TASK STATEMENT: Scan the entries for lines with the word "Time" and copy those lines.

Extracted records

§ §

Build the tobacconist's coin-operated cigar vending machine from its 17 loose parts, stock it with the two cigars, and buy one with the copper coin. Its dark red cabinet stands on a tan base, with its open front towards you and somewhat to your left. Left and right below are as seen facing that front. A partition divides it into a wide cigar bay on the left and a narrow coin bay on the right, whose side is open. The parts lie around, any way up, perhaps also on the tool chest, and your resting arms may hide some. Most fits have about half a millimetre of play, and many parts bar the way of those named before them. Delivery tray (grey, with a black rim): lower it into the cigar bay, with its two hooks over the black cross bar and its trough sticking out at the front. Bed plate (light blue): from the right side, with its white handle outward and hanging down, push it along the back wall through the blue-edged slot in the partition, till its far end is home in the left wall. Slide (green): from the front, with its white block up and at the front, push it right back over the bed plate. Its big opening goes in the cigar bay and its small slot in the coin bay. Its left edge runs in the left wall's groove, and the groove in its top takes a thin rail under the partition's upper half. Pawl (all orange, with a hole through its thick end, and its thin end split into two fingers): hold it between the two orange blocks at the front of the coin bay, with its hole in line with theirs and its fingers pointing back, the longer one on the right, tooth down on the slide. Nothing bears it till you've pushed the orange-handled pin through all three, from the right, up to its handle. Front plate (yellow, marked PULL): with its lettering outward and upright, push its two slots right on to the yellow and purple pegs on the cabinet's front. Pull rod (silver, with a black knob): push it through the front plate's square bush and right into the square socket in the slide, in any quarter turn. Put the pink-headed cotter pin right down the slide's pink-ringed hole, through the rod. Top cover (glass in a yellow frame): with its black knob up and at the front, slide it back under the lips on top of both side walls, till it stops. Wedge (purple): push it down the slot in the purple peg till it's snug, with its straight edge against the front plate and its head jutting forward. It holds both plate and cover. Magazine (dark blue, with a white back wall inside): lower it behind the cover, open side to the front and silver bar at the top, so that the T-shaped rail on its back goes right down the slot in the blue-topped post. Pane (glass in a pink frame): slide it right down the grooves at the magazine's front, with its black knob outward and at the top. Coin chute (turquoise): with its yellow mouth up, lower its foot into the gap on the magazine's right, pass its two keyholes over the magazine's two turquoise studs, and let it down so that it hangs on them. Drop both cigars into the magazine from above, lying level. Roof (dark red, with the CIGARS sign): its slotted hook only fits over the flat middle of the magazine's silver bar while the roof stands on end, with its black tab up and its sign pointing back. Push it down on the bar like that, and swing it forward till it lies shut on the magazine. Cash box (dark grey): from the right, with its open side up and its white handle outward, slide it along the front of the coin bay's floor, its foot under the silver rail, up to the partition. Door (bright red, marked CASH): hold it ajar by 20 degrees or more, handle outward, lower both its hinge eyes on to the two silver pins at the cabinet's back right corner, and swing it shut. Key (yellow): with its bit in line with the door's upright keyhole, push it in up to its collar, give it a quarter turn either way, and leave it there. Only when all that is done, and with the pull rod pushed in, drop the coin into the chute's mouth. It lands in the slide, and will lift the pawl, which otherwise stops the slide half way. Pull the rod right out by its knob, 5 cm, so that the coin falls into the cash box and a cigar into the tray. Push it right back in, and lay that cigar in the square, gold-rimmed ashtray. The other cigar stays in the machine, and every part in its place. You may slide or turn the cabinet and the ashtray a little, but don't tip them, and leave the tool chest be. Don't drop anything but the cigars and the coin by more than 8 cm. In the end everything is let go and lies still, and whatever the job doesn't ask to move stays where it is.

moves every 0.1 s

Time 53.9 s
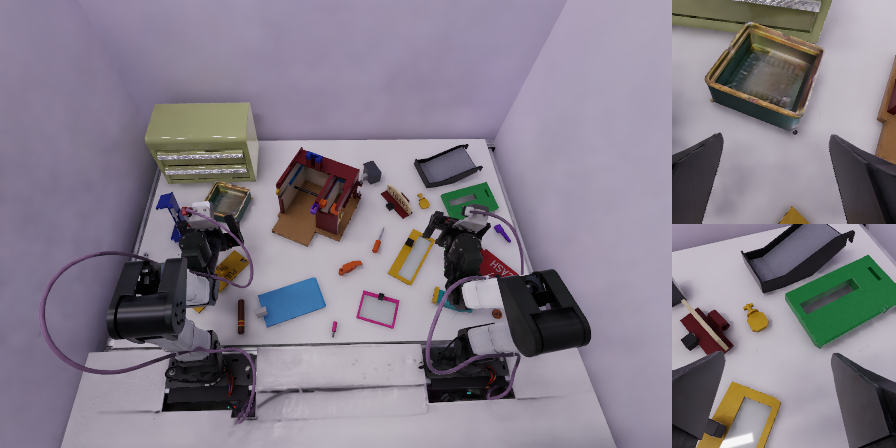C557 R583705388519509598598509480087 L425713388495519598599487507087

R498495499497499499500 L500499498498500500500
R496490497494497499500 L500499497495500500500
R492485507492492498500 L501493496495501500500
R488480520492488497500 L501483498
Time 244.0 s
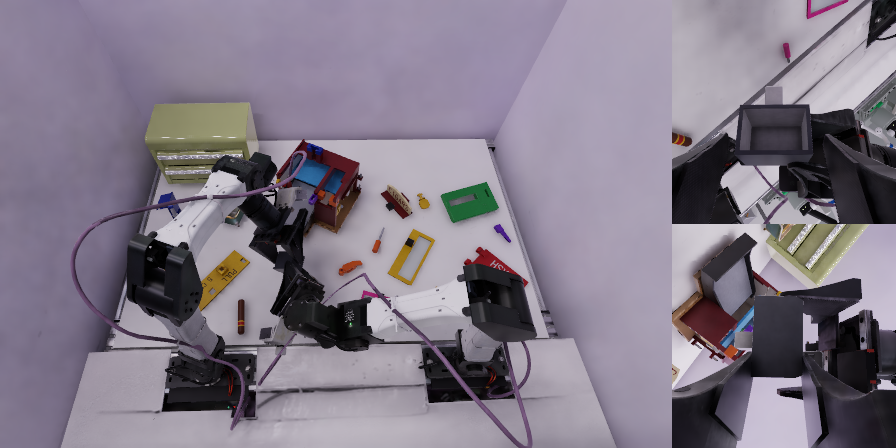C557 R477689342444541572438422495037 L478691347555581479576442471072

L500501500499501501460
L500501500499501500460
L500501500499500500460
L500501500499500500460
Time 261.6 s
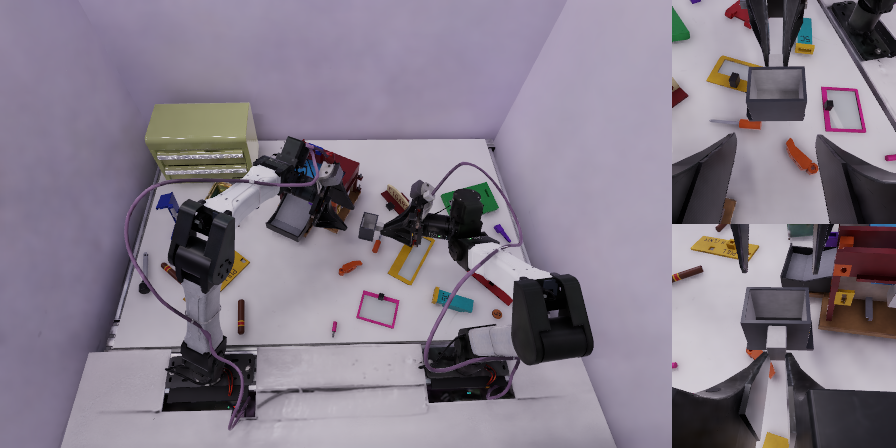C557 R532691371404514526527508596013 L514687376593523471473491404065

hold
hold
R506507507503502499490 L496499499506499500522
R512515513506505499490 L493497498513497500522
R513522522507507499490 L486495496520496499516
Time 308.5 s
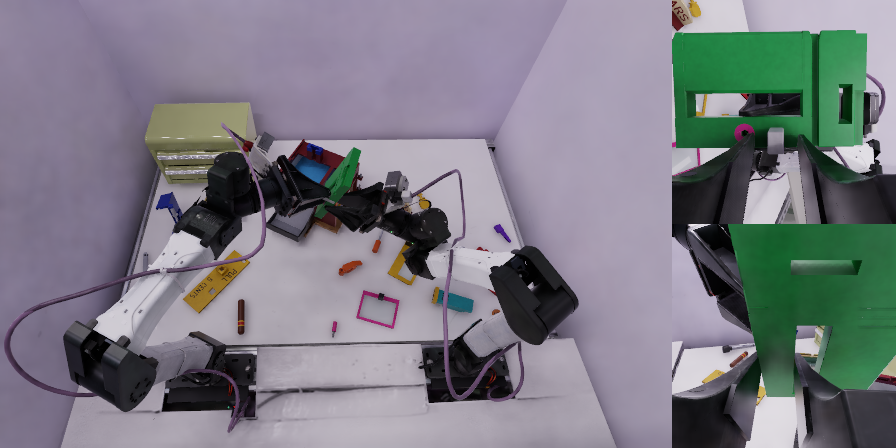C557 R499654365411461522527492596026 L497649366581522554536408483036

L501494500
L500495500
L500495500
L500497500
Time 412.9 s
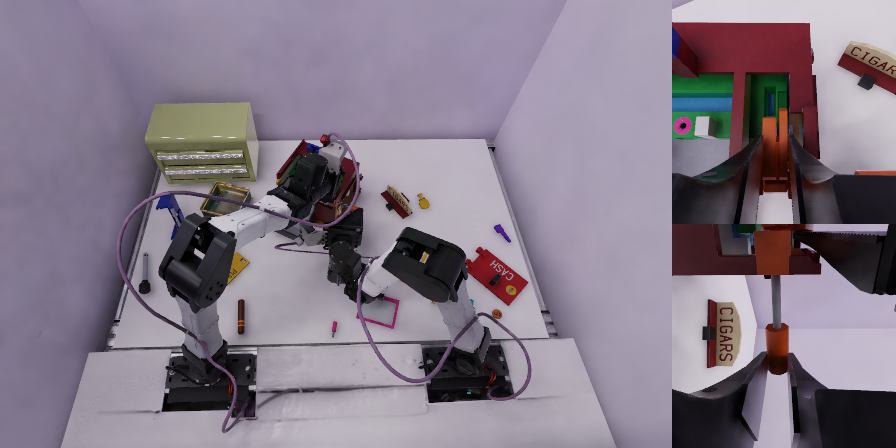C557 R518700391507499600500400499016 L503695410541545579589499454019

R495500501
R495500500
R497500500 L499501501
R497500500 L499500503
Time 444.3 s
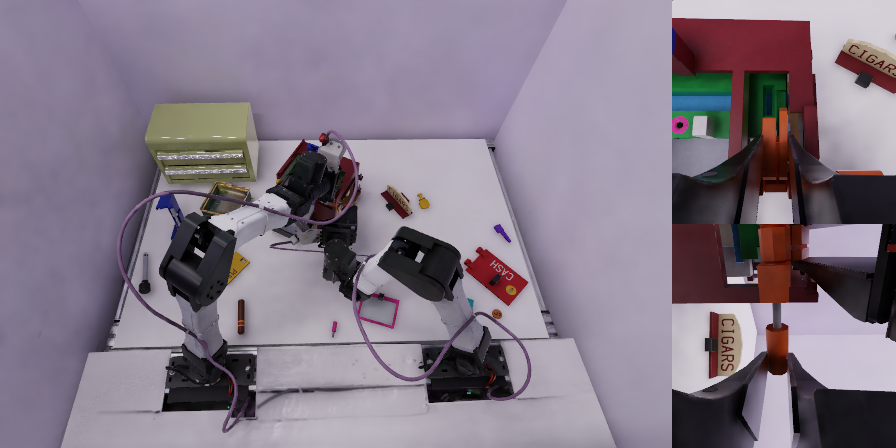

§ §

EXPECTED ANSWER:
Time 53.9 s
Time 244.0 s
Time 261.6 s
Time 308.5 s
Time 412.9 s
Time 444.3 s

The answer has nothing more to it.